Concerns that nationwide electronic health record (EHR) adoption could lead to widespread fraudulent coding and billing practices that result in higher healthcare spending are unfounded, according to a study from the University of Michigan Schools of Information and Public Health and the Harvard School of Public Health.
Early results of the meaningful use program show that more than half of all eligible hospitals have qualified for financial incentives. However, some experts have suggested that the increased documentation abilities of EHRs could lead to practices like upcoding, in which care providers select billing codes that reflect more intensive care or sicker patient populations, or record cloning, which involves copying and pasting the same examination findings for multiple patients. Both these issues could drive up healthcare costs by documenting and billing for care that did not occur.
"There have been a lot of anecdotes and individual cases of hospitals using electronic health records in fraudulent ways. Therefore there was an assumption that this was happening systematically, but we find that it isn't," Julia Adler-Milstein, Ph.D., U-M assistant professor of information said. The study, by Adler-Milstein and Ashish K. Jha, Ph.D., Harvard professor of public health, is published online in the July issue of Health Affairs.
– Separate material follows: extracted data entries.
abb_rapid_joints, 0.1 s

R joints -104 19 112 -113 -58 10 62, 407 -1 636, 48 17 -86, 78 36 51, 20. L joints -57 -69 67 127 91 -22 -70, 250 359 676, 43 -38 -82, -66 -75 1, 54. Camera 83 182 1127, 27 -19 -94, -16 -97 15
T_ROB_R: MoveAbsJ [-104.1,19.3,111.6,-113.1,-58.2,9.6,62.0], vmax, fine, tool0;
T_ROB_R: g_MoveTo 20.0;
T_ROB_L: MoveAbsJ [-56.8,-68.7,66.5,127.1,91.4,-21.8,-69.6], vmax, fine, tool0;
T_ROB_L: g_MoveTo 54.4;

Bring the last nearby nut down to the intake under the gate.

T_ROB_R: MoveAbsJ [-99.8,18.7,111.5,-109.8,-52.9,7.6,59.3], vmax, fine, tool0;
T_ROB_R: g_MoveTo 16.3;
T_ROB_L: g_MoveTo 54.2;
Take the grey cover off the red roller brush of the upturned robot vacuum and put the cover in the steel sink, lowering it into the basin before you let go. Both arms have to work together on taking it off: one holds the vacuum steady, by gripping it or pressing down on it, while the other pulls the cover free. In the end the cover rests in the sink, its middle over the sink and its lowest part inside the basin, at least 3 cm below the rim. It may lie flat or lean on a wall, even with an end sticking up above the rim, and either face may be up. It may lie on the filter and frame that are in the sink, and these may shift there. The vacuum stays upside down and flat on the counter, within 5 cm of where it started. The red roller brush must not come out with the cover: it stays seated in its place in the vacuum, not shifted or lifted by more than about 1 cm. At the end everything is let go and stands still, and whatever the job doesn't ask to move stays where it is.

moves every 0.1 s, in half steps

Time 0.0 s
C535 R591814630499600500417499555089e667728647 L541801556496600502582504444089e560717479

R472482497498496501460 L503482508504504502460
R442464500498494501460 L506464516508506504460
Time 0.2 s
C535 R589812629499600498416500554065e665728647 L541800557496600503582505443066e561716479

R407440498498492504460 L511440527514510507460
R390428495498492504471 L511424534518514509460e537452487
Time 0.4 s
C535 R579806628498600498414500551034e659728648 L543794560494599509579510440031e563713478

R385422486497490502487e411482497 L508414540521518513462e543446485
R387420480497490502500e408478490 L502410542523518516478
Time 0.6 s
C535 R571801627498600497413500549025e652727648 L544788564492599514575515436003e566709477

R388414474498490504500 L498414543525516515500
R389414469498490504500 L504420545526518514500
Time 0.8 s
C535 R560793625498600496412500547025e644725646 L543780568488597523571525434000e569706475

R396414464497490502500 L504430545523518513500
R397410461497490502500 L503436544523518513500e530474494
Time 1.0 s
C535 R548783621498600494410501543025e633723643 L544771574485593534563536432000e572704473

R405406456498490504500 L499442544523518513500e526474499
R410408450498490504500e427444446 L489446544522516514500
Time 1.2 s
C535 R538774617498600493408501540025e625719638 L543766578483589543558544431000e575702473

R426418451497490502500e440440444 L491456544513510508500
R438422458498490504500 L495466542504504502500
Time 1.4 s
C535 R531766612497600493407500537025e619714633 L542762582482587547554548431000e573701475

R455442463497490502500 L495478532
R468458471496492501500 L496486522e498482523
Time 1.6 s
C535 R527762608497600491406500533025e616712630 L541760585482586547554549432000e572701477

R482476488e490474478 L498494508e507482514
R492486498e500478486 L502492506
To examine these claims, the researchers analyzed longitudinal data to determine whether U.S. hospitals that had recently adopted EHRs had greater subsequent increases in the severity of patents' conditions and payments from Medicare, compared to similar hospitals that did not adopt. The research focused on hospitals that would be likely to change their coding practices: for-profit hospitals, hospitals in competitive markets, and hospitals with a substantial proportion of Medicare patients.
Despite widespread stories and concerns among policymakers about the potential for EHRs to increase fraudulent billing, the authors found that adopters and non-adopters increased their billing to Medicare at essentially identical rates. They found the same results among the groups of hospitals most likely to use electronic health records to increase coding and revenue.
The results also suggest that policy intervention to reduce fraud is not likely to be a good use of resources. Instead, the authors recommend that policymakers focus on ensuring that hospitals use EHRs in ways that are most likely to reduce healthcare spending and improve the quality of care.